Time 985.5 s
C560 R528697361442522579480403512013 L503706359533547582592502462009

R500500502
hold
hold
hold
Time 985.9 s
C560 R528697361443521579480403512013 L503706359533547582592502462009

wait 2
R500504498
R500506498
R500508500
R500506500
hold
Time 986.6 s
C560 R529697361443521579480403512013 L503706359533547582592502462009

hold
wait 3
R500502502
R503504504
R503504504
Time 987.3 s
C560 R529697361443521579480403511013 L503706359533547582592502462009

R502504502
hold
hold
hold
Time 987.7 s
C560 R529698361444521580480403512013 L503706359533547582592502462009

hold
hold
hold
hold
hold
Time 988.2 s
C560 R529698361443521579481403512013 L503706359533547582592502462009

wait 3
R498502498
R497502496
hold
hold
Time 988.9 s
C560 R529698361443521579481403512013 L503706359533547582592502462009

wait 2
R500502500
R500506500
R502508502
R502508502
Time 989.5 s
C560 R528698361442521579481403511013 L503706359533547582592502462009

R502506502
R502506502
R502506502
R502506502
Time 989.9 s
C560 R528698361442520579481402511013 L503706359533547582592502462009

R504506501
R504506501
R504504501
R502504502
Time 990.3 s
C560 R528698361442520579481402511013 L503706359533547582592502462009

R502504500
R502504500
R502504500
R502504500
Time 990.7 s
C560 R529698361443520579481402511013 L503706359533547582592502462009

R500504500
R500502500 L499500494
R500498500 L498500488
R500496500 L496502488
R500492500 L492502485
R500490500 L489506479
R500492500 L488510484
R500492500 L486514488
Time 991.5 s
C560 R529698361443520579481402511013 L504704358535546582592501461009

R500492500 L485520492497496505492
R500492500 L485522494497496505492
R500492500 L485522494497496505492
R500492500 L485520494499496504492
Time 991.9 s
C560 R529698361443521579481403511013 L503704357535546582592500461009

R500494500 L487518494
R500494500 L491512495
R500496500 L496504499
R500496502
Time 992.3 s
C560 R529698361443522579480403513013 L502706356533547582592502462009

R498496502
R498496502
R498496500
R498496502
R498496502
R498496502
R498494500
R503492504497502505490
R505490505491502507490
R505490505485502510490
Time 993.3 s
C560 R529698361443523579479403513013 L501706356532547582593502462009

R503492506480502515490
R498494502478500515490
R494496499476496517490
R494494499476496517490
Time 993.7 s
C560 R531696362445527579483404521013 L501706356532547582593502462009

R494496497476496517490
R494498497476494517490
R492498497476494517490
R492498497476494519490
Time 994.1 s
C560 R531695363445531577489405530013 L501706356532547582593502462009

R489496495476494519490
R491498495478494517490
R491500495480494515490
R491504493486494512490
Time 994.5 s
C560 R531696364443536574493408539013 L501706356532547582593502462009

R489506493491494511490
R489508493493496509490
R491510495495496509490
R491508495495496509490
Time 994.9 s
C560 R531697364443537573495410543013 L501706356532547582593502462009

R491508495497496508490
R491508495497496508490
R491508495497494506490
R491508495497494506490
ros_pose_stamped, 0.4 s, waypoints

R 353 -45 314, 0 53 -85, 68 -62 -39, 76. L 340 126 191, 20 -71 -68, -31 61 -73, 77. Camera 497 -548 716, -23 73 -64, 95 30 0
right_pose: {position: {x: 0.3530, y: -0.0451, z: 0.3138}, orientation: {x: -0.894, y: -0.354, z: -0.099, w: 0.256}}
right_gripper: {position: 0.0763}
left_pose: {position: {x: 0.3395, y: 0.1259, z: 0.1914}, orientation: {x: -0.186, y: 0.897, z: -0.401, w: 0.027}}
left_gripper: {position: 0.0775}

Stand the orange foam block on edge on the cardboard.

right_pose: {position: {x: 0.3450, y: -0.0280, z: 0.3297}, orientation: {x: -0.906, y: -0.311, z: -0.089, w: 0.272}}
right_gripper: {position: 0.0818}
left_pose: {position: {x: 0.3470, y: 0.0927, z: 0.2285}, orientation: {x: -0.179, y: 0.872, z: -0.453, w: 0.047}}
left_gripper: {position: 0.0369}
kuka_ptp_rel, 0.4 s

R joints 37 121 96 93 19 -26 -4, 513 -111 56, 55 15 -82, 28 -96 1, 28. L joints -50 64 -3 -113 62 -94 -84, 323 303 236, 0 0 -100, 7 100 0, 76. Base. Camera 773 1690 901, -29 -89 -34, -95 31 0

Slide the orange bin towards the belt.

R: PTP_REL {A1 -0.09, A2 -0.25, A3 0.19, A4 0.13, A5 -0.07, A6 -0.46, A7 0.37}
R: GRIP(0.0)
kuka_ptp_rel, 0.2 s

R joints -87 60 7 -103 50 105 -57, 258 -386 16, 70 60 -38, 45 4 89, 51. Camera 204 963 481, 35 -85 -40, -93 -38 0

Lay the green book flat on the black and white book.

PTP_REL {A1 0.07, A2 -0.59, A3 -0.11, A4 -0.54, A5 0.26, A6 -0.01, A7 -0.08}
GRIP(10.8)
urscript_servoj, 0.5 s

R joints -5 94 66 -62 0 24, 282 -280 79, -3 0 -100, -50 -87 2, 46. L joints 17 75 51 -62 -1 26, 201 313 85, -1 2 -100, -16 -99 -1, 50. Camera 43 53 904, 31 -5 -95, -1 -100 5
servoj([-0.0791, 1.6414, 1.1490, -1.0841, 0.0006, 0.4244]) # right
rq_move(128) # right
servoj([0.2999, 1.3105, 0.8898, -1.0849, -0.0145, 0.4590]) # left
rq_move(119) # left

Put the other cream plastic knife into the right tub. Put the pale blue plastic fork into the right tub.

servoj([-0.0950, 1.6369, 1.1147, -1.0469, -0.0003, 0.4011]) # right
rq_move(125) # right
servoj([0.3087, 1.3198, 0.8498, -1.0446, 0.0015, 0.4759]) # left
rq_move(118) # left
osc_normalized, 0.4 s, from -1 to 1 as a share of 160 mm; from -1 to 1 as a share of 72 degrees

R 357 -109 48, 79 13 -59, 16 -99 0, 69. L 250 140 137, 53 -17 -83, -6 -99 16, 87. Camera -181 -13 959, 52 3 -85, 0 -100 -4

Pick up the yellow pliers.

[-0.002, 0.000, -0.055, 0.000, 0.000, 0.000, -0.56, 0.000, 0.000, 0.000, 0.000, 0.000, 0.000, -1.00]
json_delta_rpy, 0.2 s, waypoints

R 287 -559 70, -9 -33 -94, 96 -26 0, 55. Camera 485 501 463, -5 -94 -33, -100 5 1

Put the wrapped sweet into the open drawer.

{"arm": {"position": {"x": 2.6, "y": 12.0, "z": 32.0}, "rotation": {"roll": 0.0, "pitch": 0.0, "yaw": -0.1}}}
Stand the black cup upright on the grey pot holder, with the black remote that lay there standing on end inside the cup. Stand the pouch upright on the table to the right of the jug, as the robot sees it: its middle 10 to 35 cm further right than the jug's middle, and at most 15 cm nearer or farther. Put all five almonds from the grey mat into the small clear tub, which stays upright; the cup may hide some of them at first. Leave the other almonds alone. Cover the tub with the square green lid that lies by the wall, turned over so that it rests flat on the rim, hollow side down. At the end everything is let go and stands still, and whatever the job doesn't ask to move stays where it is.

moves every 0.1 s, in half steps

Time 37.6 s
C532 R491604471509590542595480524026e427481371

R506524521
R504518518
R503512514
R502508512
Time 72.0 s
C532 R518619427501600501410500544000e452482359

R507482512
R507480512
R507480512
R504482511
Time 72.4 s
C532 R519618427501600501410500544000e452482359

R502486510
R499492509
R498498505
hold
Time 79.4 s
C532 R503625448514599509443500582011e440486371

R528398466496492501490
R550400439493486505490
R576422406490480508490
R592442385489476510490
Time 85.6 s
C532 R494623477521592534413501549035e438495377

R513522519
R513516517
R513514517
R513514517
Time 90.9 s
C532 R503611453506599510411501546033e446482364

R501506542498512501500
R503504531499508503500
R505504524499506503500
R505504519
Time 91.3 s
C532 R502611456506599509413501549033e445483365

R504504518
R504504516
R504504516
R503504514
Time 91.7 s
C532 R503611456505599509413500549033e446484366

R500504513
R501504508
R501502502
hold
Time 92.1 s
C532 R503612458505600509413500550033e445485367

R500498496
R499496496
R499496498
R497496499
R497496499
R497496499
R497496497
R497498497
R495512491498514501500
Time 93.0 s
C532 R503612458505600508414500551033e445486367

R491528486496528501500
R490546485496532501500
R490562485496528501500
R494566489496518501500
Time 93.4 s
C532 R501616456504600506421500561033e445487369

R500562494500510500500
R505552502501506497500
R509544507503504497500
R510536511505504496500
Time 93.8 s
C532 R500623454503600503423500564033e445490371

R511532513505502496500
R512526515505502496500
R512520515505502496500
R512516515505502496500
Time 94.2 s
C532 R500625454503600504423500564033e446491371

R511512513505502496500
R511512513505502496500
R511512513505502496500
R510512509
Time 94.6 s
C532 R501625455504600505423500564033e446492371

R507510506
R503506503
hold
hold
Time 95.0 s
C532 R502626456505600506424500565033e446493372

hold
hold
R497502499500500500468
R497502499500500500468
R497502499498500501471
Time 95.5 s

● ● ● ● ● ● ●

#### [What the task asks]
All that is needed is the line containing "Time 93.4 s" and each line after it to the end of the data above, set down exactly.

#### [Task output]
Time 93.4 s
C532 R501616456504600506421500561033e445487369

R500562494500510500500
R505552502501506497500
R509544507503504497500
R510536511505504496500
Time 93.8 s
C532 R500623454503600503423500564033e445490371

R511532513505502496500
R512526515505502496500
R512520515505502496500
R512516515505502496500
Time 94.2 s
C532 R500625454503600504423500564033e446491371

R511512513505502496500
R511512513505502496500
R511512513505502496500
R510512509
Time 94.6 s
C532 R501625455504600505423500564033e446492371

R507510506
R503506503
hold
hold
Time 95.0 s
C532 R502626456505600506424500565033e446493372

hold
hold
R497502499500500500468
R497502499500500500468
R497502499498500501471
Time 95.5 s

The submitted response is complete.